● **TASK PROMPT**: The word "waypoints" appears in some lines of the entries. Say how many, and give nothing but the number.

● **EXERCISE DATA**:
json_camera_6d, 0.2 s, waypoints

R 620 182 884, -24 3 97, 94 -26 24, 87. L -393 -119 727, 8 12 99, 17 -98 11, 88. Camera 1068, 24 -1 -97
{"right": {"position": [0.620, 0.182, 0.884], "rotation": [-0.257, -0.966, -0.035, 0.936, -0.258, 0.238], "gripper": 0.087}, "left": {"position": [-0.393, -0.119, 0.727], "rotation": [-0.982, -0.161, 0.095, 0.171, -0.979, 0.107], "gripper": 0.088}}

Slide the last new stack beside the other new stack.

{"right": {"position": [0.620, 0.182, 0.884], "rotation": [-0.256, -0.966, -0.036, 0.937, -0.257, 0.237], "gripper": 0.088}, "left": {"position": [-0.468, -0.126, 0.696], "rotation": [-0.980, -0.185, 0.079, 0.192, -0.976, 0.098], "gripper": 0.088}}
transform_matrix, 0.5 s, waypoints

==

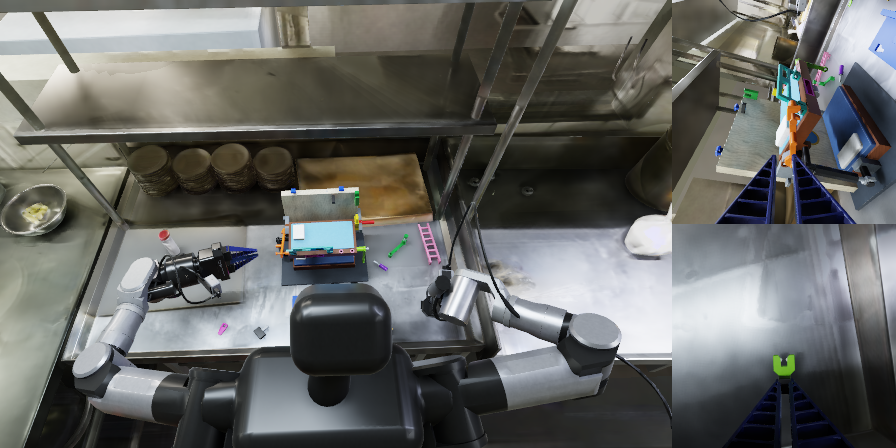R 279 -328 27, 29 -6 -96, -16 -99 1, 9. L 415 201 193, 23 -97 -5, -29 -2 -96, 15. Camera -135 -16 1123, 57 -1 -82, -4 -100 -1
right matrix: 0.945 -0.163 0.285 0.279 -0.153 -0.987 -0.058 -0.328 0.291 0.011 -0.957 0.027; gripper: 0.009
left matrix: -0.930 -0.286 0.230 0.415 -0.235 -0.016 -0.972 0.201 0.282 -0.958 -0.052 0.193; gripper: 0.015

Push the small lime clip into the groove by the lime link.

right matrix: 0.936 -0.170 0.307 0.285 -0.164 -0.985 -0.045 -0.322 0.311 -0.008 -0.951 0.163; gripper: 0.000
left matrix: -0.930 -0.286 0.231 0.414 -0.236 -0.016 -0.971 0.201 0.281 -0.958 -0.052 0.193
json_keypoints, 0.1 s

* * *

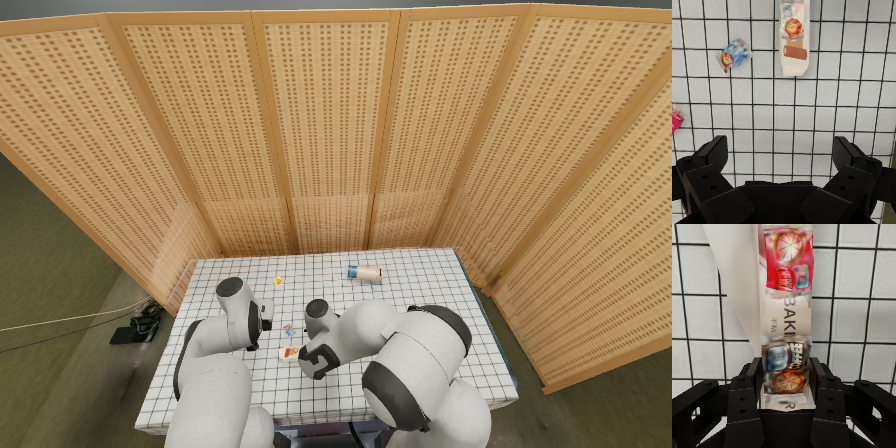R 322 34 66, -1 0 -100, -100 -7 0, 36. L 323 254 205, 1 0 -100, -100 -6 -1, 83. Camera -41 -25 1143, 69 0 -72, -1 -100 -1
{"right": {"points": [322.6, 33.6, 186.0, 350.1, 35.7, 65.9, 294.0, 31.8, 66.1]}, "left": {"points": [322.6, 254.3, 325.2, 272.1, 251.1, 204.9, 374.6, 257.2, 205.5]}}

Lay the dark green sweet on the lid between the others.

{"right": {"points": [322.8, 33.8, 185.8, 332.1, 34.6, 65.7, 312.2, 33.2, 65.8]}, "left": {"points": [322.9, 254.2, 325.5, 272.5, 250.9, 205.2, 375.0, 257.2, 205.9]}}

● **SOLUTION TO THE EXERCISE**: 2